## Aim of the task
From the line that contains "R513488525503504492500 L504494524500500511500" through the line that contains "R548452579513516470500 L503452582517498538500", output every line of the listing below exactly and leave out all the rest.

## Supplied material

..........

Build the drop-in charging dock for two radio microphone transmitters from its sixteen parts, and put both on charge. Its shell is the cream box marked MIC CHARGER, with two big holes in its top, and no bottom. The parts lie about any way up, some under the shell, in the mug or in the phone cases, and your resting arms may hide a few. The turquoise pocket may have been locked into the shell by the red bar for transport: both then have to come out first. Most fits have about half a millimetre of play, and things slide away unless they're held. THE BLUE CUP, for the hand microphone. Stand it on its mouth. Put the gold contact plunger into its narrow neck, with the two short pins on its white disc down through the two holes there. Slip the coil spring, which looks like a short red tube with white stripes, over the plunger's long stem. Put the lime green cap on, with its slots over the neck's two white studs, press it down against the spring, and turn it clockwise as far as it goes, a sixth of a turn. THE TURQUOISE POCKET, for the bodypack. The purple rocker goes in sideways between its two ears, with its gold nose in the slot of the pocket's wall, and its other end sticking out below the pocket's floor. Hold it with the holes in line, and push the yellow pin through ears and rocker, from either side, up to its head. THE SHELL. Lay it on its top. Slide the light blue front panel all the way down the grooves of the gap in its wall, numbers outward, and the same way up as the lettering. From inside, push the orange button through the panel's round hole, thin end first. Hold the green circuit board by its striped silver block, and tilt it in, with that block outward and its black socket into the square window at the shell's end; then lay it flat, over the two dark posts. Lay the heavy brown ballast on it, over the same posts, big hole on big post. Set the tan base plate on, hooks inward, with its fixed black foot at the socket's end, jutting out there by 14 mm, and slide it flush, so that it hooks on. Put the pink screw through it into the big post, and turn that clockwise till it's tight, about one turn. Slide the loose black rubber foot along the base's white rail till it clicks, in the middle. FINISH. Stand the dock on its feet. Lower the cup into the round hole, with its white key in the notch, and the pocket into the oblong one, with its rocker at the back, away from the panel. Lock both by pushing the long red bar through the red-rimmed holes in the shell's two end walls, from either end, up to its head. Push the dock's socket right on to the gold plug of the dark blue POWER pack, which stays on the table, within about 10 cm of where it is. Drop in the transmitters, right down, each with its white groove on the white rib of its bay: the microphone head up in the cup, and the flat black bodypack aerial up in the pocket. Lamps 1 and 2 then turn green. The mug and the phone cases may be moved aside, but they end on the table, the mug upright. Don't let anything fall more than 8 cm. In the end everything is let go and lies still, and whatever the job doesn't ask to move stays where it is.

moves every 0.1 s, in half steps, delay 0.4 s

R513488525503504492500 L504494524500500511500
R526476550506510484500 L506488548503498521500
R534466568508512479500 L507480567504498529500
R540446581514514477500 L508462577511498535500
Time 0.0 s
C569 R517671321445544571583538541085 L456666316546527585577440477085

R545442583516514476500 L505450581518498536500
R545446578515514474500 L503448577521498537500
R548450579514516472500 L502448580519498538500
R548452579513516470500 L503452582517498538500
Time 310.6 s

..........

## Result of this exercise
R513488525503504492500 L504494524500500511500
R526476550506510484500 L506488548503498521500
R534466568508512479500 L507480567504498529500
R540446581514514477500 L508462577511498535500
Time 0.0 s
C569 R517671321445544571583538541085 L456666316546527585577440477085

R545442583516514476500 L505450581518498536500
R545446578515514474500 L503448577521498537500
R548450579514516472500 L502448580519498538500
R548452579513516470500 L503452582517498538500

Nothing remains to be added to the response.